The men bore it in different ways. The old hands gritted their teeth philosophically, but the younger men frequently shrieked in their agony as the pitiless lash wound itself around the tender flesh, raising at first livid red welts, and afterwards lacerating the flesh and tearing the back into bloody seams.

The effect upon the lookers-on was varied. The younger officers, newly come from well-ordered English homes, frequently fainted at the sight. But the horror of the spectacle soon died away, and before many weeks had passed, with hardened looks, they stood on the quarter-deck and watched the performance amusedly. Soon the spectacle got to be a part of their life, and the jokes were many and the laughter loud at the victim’s expense. The greater the suffering the more pleasurable the excitement.

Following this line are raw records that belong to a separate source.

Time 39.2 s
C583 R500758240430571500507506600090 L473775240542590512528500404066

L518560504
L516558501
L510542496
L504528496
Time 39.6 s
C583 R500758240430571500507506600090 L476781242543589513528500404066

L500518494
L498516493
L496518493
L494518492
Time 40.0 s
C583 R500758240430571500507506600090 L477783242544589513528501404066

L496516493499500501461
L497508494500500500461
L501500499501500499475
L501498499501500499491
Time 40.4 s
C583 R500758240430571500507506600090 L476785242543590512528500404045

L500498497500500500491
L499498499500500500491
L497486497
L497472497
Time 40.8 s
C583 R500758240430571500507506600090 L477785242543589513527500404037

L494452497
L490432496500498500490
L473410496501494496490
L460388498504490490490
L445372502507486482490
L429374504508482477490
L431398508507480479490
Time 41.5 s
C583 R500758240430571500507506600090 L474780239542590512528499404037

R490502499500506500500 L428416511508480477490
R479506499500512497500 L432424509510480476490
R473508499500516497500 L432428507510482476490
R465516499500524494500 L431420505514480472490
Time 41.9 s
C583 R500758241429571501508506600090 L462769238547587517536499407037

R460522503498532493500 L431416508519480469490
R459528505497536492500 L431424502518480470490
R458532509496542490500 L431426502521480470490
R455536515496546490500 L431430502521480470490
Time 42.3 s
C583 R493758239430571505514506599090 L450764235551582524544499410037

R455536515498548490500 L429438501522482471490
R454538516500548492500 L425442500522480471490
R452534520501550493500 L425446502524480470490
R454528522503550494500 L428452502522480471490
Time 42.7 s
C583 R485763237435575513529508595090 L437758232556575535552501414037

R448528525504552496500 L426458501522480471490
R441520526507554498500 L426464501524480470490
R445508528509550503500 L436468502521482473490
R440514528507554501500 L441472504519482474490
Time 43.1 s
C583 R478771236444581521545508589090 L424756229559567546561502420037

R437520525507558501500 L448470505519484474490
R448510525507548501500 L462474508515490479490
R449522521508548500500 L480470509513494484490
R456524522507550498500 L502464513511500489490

Many yarns are spun of Jack’s tricks to avoid the lash or to reduce to a minimum the pain of the blows. Sometimes the men had their flogging served to them regularly, but in small doses. To these the punishment lost its rigor. For the boatswain’s mate not infrequently disguised the force of his blows, which came lightly enough, though the victim bawled vigorously to keep up the deception, and in the “three- and four-dozen” cases he sometimes tempered his blows to the physical condition of the sufferers, who otherwise would have swooned with the pain.

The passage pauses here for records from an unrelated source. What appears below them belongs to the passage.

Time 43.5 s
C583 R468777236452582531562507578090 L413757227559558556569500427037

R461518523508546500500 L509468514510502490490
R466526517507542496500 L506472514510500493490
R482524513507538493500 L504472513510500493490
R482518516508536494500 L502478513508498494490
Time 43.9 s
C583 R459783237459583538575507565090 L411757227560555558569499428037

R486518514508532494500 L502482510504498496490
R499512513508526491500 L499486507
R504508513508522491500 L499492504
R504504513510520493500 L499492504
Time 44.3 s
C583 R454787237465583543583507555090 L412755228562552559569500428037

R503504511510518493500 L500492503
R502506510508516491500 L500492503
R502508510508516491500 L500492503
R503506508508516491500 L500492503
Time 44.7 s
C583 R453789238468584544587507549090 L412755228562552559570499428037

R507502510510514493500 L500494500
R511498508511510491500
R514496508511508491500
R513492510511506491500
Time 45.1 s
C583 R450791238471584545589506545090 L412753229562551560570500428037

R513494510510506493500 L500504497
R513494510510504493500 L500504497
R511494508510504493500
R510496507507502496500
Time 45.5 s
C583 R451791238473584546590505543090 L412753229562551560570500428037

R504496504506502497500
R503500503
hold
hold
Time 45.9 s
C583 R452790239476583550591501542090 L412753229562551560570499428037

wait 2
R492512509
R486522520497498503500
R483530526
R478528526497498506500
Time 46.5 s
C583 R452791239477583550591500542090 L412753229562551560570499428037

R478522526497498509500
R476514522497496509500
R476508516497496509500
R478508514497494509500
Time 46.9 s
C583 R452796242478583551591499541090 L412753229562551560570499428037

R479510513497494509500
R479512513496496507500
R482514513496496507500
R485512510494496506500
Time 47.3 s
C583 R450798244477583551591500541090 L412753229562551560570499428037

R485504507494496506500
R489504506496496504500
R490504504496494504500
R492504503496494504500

One Jacky, who thought himself wiser than his fellows, in order to escape his next dozen, had a picture of a crucifix tattooed over the whole surface of his back, and under it a legend, which intimated that blows upon the image would be a sacrilege. When next he was brought before the mast he showed it to the boatswain and his captain. The captain, a crusty barnacle of the old harsh school, smiled grimly.

“Don’t desecrate the picture, bos’n,” he said; “we will respect this man’s religious scruples. You may put on his shirt,” he said, chuckling to himself, “but remove his trousers, bos’n, and give him a dozen extra. And lay them on religiously, bos’n.”

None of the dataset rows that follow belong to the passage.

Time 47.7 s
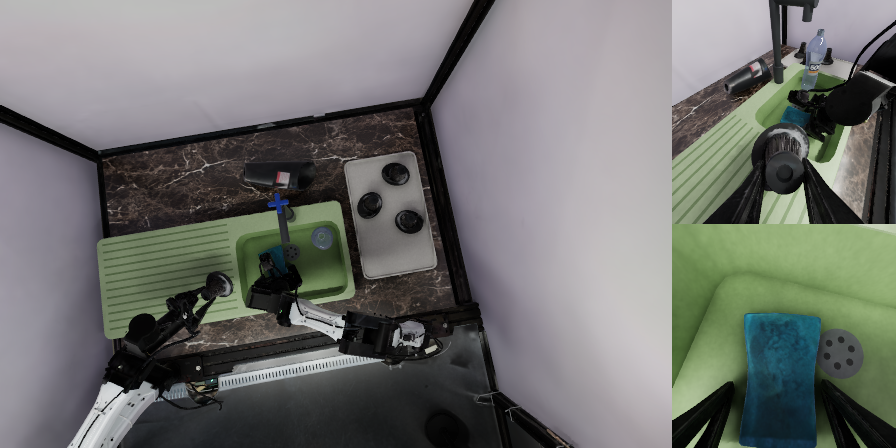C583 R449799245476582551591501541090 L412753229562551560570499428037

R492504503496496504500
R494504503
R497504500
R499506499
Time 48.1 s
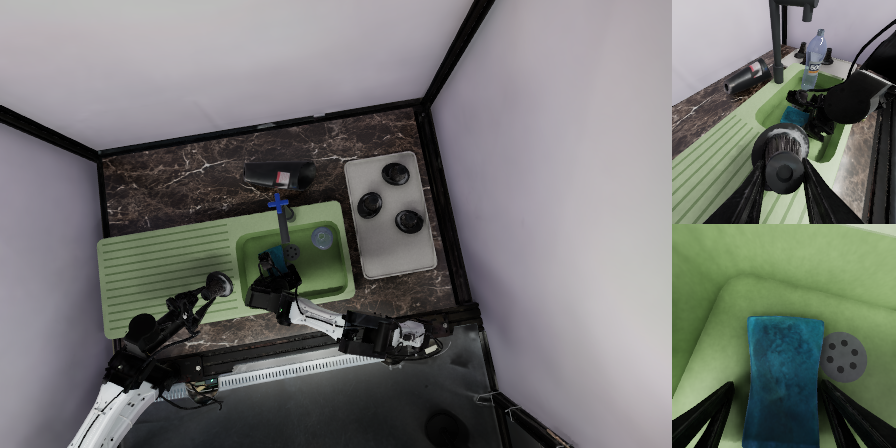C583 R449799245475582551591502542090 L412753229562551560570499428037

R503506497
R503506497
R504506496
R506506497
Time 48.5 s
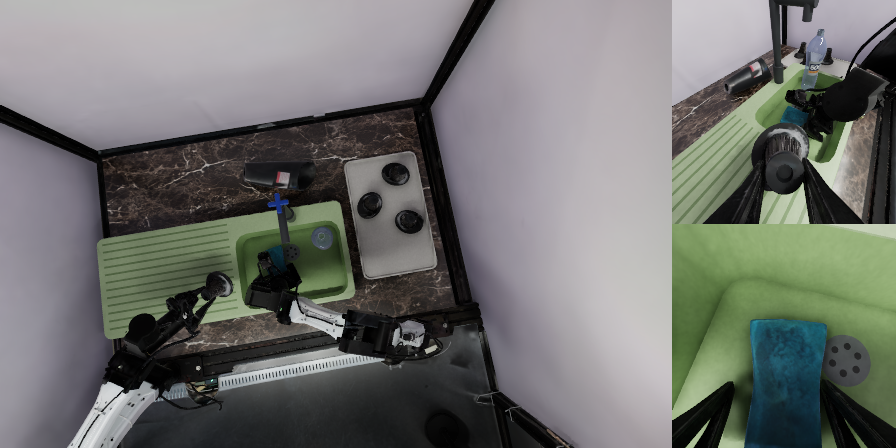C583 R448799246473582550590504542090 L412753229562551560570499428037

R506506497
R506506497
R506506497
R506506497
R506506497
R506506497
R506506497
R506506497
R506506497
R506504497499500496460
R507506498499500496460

All this was in the older days, and it was never so bad in the American as in the English navy. The middle period of the American navy, from before the Civil War to the age of iron and steel cruisers, presents an entirely different aspect in some ways.

Illegal punishments were still inflicted, for there were always then, as now, a certain percentage of ruffians forward who were amenable to no discipline, and could be managed only by meeting them with their own weapons. The “spread-eagle” and the ride on the “gray mare” were still resorted to to compel obedience.

They “spread-eagled” a man by tricing him up inside the rigging, taut lines holding his arms and legs outstretched to the farthest shrouds, a bight of rope passed around his body preventing too great a strain. He was gagged, and so he could not answer back.